2.5. Random Variables
Remember the random experiment of throwing with a die? We defined events then as “6” or “odd”. The events “1”,…,”6” of course are the elementary events in the universe \(U\) of all possible outcomes. Note that we write “1” here instead of 1 to stress that we are labeling events.
Let \(u\in U\) be such an elementary outcome in the universe \(U\). Then we can set up a mapping \(X: u\in U\mapsto X(u)\in B\) where \(B\) is either \(\setZ\) or \(\setR\). Such a mapping is called a random variable. A RV is a numerical observation of the outcome of a random experiment.

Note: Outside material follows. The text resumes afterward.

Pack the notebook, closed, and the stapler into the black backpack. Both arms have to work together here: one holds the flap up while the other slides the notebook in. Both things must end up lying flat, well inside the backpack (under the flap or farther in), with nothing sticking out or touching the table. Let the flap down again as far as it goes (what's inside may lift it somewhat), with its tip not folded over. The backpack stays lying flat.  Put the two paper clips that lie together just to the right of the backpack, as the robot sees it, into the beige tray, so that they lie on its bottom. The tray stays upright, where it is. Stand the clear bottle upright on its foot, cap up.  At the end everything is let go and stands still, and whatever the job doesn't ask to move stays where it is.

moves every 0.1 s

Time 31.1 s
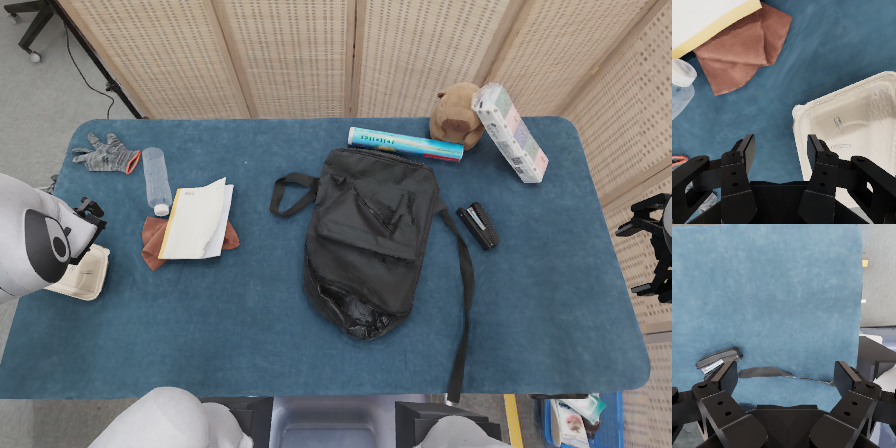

Consider again the experiment of throwing with a fair die. In this case \(u\in\{\text{"1"}, \text{"2"}, \ldots,\text{"6"}\}\). An obvious mapping in this case is \(X(\text{"1"}) = 1\), \(X(\text{"2"}) = 2\) etc. This is an example of a discrete random variable, the range of the mapping \(X\) is the set of integers \(\setZ\).
Now consider the experiment where we measure the length of a randomly selected person, so \(U\) is the set of all persons. The length can be any real number in the range of \(0\) to \(\infty\) (of course not all lengths are equally probable). The random variable in this case is \(X(u) = \text{length of person } u\), i.e. \(X: u\in U \mapsto \setR\). Such a RV is called a continuous random variable.